Am 29.06.2023 um 15:10 schrieb John Reiser:
>> Running valgrind on GnuCOBOL errors out with
>>
>> vex amd64->IR: unhandled instruction bytes:
>>       0x62 0xF1 0xFE 0x8 0x6F 0x7 0x48 0xC7 0x5 0x6F
>> vex amd64->IR:   REX=0 REX.W=0 REX.R=0 REX.X=0 REX.B=0
>> vex amd64->IR:   VEX=0 VEX.L=0 VEX.nVVVV=0x0 ESC=NONE
>> vex amd64->IR:   PFX.66=0 PFX.F2=0 PFX.F3=0
>> valgrind: Unrecognised instruction at address 0x4e75f20.
>>    at 0x4E75F20: cob_string_init (strings.c:742)
> 
>> 132 (gdb) disassemble /s
>> 133 Dump of assembler code for function cob_string_init:
>> 134 ../../libcob/strings.c:
>> 135 741     {
>> 136 742             string_dst_copy = *dst;
>> 137 => 0x0000000004e75f20 <+0>:     vmovdqu64 (%rdi),%xmm0
> 
>> Is there anything I can do this to still run the application with 
>> valgrind or do I need to wait for a hotfix?
> 
> As always: report the version of valgrind.  Run "valgrind --version",
> then copy+paste the output here.  The version is the #1 clue for any 
> investigation.

Re: [Valgrind-users] unhandled instruction bytes for vmovdqu64

[John R. <jr...@bi...>]

> Running valgrind on GnuCOBOL errors out with
> 
> vex amd64->IR: unhandled instruction bytes:
>       0x62 0xF1 0xFE 0x8 0x6F 0x7 0x48 0xC7 0x5 0x6F
> vex amd64->IR:   REX=0 REX.W=0 REX.R=0 REX.X=0 REX.B=0
> vex amd64->IR:   VEX=0 VEX.L=0 VEX.nVVVV=0x0 ESC=NONE
> vex amd64->IR:   PFX.66=0 PFX.F2=0 PFX.F3=0
> valgrind: Unrecognised instruction at address 0x4e75f20.
>    at 0x4E75F20: cob_string_init (strings.c:742)
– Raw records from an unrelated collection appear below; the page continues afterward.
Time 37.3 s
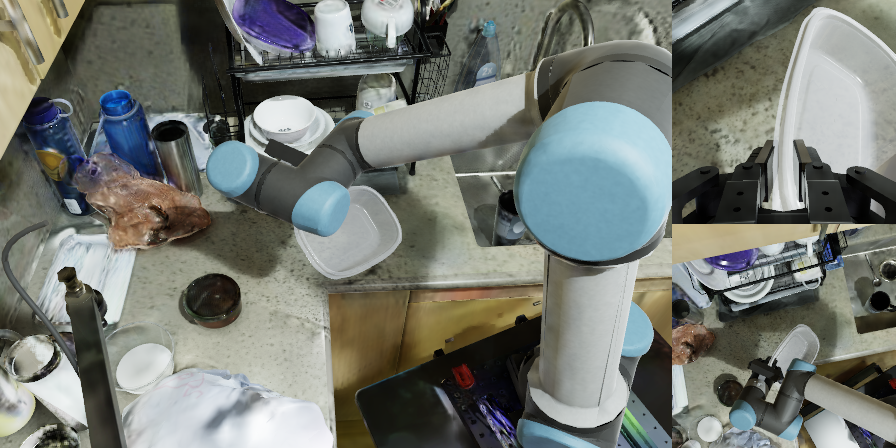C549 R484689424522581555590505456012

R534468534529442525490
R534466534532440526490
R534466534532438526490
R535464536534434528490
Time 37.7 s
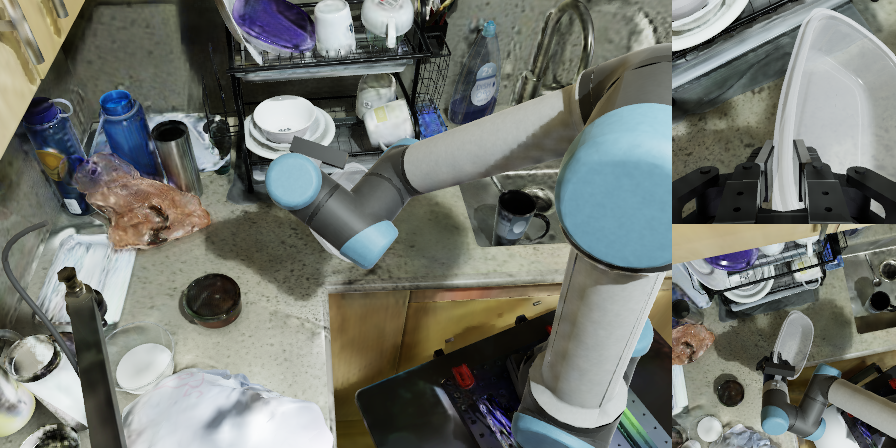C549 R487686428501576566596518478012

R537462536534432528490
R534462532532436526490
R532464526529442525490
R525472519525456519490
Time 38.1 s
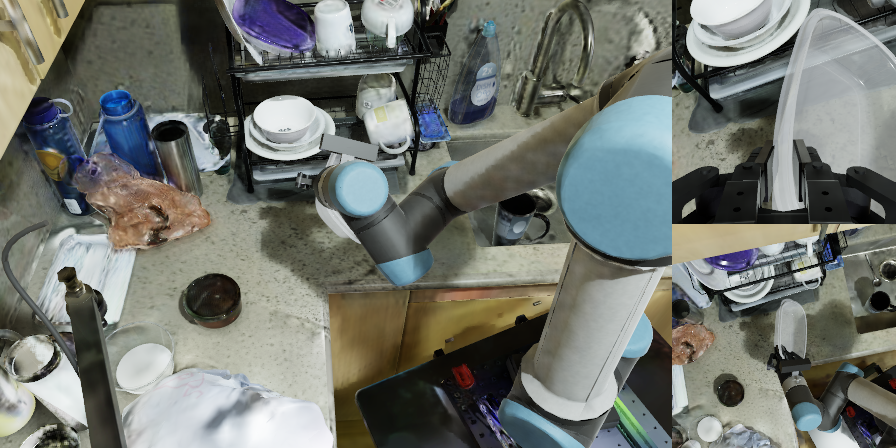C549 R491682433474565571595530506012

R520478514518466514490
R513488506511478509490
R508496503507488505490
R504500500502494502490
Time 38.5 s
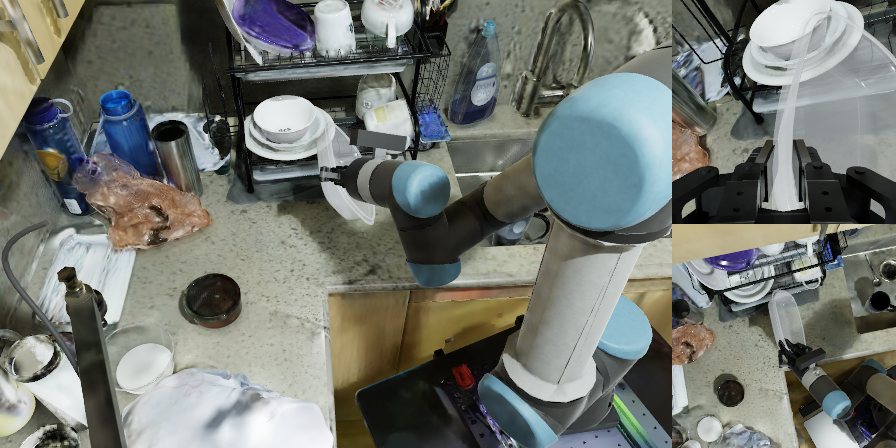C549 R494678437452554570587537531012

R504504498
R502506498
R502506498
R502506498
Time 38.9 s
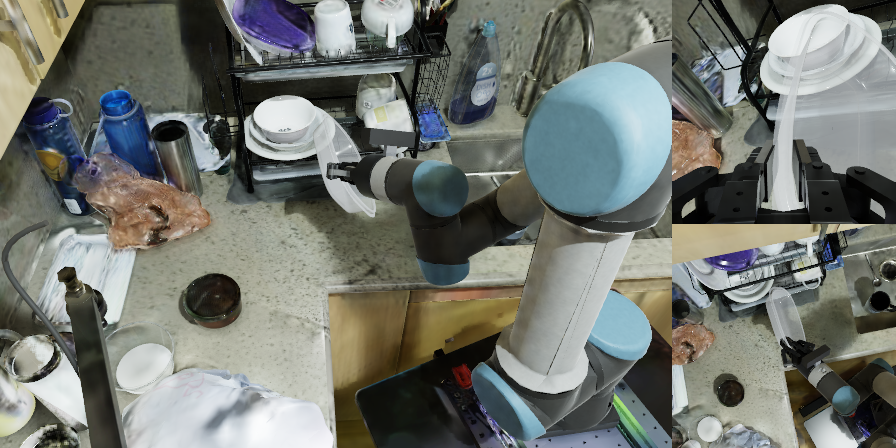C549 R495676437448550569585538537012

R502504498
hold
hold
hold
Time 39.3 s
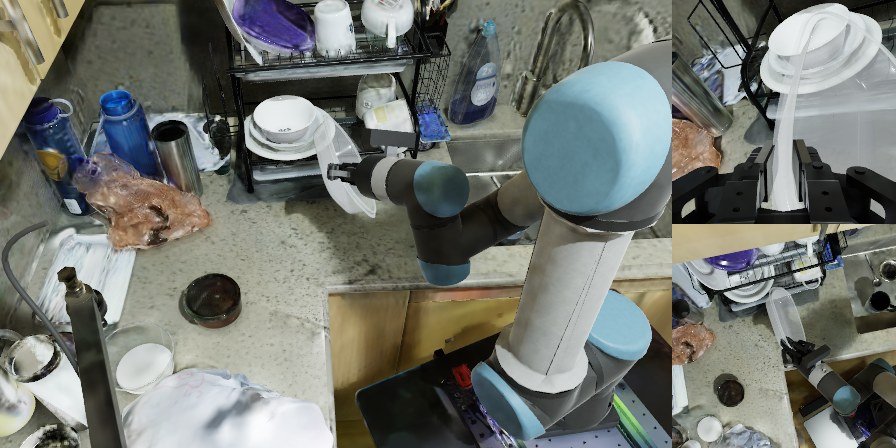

> 132 (gdb) disassemble /s
> 133 Dump of assembler code for function cob_string_init:
> 134 ../../libcob/strings.c:
> 135 741     {
> 136 742             string_dst_copy = *dst;
> 137 => 0x0000000004e75f20 <+0>:     vmovdqu64 (%rdi),%xmm0

> Is there anything I can do this to still run the application with valgrind or do I need to wait for a hotfix?

As always: report the version of valgrind.  Run "valgrind --version",
then copy+paste the output here.  The version is the #1 clue for any investigation.